The problem is that I can't join the club. Most clubs have people dealing with the same types of things. And while superficially we may deal with the same things, it is not the same. For starters, I am exhausted. It is a tired song. But I am.

I read today in a magazine that addresses cancer issues that a good percentage of people who deal with cancer still feel tired long after treatment - sometimes YEARS. In addition, it talks about the aftermath of treatment, and how it is worse for some. It occurs to me that there is a slight issue with where that article is. Those who are affected by cancer or those who deal with cancer in some way are the ones who read it. Many more need to know these things that haven't been affected by it.

It is exhausting to always have to tell people that I am not able to be as one might expect. I don't want to say it. I don't want to believe it. I don't want to be it. But the fact remains that it is my experience at the moment and it affects my ability to function and my ability to handle all of the things I need to.

My life has one huge backlog at the moment.  So much hasn't been done for so long. On top of that, I am all too aware that I am going to have to move in the next several months and as I was sorting through my clothes and changing out my closet, I was debating about what to do with my winter clothes. Do I put them in boxes? Will I be out of here before the cold comes again? Where will I be? Will I have to make sure they don't get stored away where I can't get to them, even if other things have to wind up in storage?

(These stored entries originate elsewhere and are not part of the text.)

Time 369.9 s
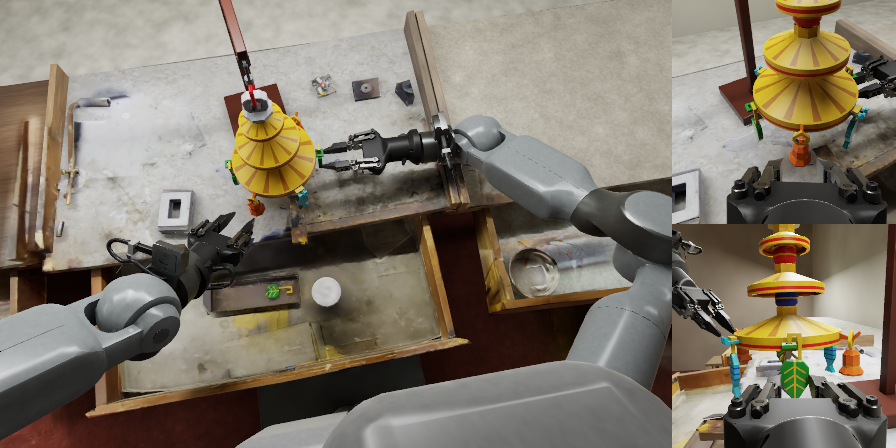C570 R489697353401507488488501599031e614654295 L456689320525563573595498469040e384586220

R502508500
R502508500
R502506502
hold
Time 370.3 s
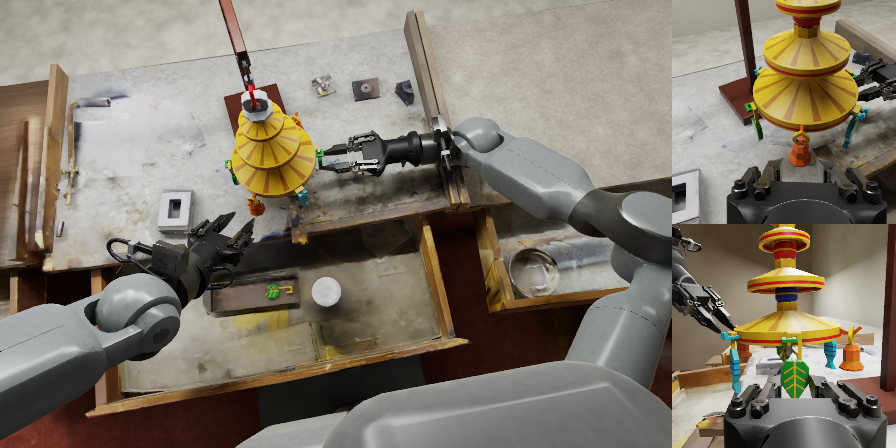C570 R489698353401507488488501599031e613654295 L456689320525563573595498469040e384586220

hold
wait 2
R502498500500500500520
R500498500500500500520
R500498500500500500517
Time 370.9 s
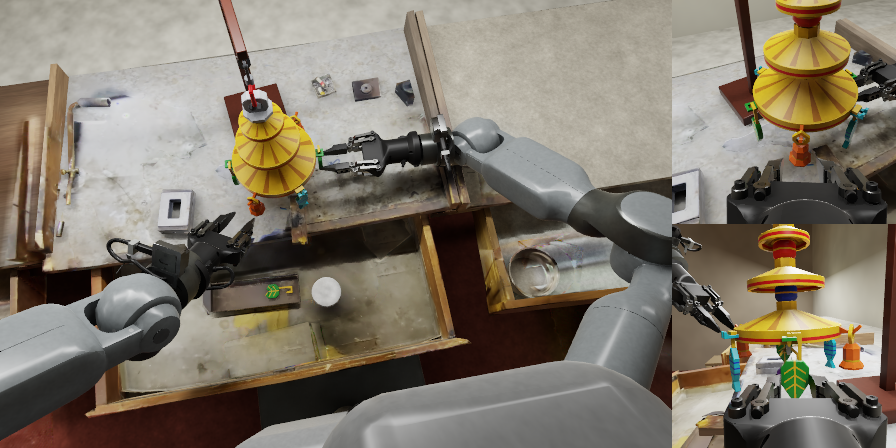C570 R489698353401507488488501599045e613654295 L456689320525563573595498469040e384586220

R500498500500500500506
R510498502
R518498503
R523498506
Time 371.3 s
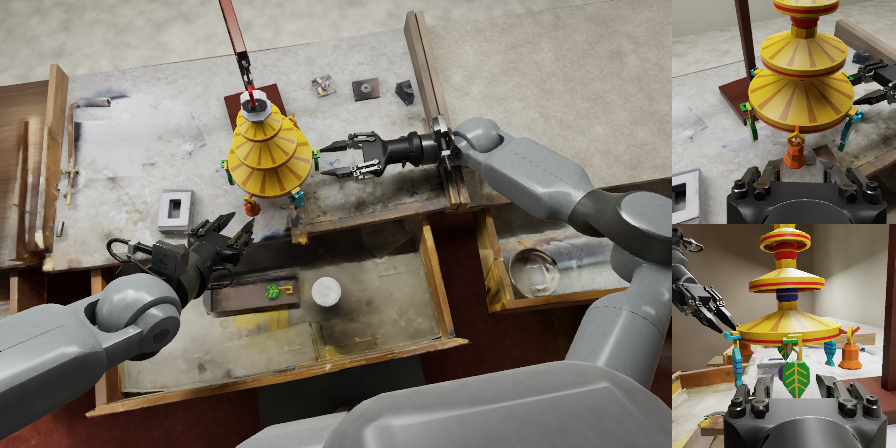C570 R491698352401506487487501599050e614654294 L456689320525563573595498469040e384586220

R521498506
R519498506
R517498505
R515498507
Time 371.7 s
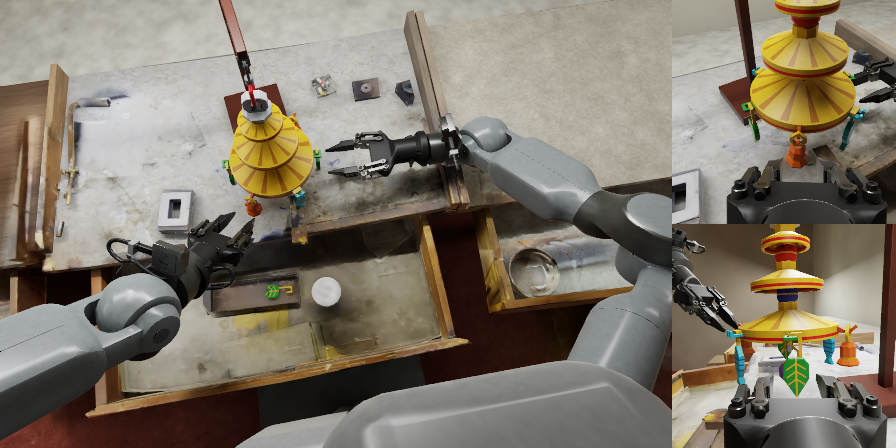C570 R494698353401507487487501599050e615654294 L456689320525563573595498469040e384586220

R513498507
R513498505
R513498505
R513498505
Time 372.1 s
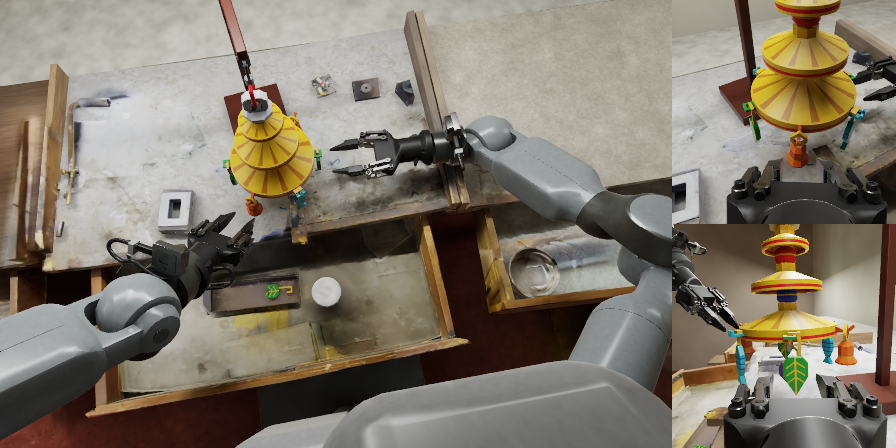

Where will I wind up? Will I house sit? Will I be able to move with my friend? Will I be able to find a place to rent? (Should I? Given that I am still not making an income, would I be able to find a place and even if I did, might it be a "dangerous" proposition? How am I going to pay the rent?) Will I wind up back in NY?

So many questions. So many webs. So many things that depend on so many other things. So many things I need to sort through. I have a pile of clothes that I need to get rid of. I have a few bags of other things, too. I have a bunch of boxes in my friend's basement that I either pay to move again and perhaps store or I go through and get rid of things. I don't know that I can afford the former, but don't know if I can physically afford the latter.

I have been trying to do at least one thing every day. But it has been very difficult. It is hard enough to keep up with the present without having to deal with my past and future simultaneously.

And then there is the "small" issue of the chemo port. It is still in. They recommend you keep it for at least 6 months. They told me that if all looked fine at the 6 month mark, we could talk about taking it out. What does that mean for activity? I need to find out. The last thing I need right now is to not be able to lift heavy boxes. Although my body isn't thrilled at the idea at the moment any way. There are days I am in so much pain and discomfort.

So why am I writing? Because I have to. I have to because so many thoughts boomerang around my brain. I have to because I need the release. I need the break. I really need a more significant break, but I am not sure when I will get one. I have things that have to get done. I am tempted to give myself several days to recoup and do some version of "nothing," but there is a whole bunch of somethings that need to be addressed or I will have bigger issues.

Sometimes I just want to go ARGGHHH.